Finding Basis & Spanning Set for Matrix: a,b,c,d

[Offlinedoctor]

I'm having trouble finding the spanning set and basis for the matrix;

| a b |
| c d | with condition that b=d

I'm thinking thinking the spanning set would be
A= x
B = y
C = z

Such that x,y,z are all reals, but I can't think of how to find a basis for this, I'm thinking of doing row echolon form but am thinking of how to set parameters.

 

[tiny-tim]

Hi Offlinedoctor!

I'm thinking thinking the spanning set would be
A= x
B = y
C = z

Such that x,y,z are all reals …

I don't understand this at all.

The members of the spanning set will all be matrices.

Try again. ​

 

[Skins]

Are you looking for a basis for the subspace of all 2x2 matrices such that both entries in the second column are equal ?

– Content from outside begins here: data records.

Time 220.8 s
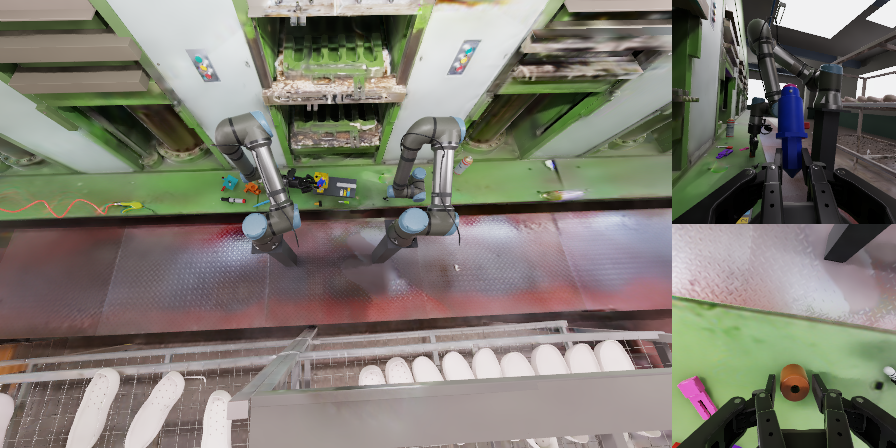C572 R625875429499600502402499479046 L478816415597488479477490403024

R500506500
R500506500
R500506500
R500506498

Or are you only dealing with a single particular matrix in which case saying "basis for the matrix" would make no sense. Generally when we refer to a basis with regards to a single matrix we are referring to a basis for its column space, row space, or null spaces, of the columns and rows. In the context of linear algebra a basis is a minimal spanning set for a vector space.

Add some more detail to statement of the problem.

 

[HallsofIvy]

I think I answered this before- on a different forum (and for a different poster user name).

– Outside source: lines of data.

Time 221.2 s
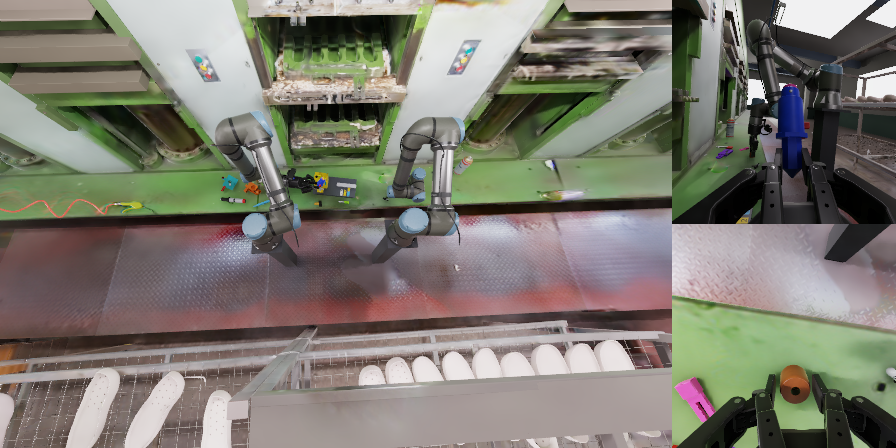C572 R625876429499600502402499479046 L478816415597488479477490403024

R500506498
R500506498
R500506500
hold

I suspect you are asking for a subspace of all 2 by 2 matrices of the form
$$\begin{bmatrix} a & b \\ c & d \end{bmatrix}$$
such that b= d.

Such a matrix looks like
$$\begin{bmatrix}a & b \\ c & b \end{bmatrix}= \begin{bmatrix}a & 0 \\ 0 & 0 \end{bmatrix}+ \begin{bmatrix}0 & b \\ 0 & b \end{bmatrix}+ \begin{bmatrix}0 & 0 \\ c & 0\end{bmatrix}$$
$$= a\begin{bmatrix}1 & 0 \\ 0 & 0 \end{bmatrix}+ b\begin{bmatrix}0 & 1 \\ 0 & 1\end{bmatrix}+ c\begin{bmatrix}0 & 0 \\ 1 & 0 \end{bmatrix}$$
If that does not answer your question, you need to talk to your instructor.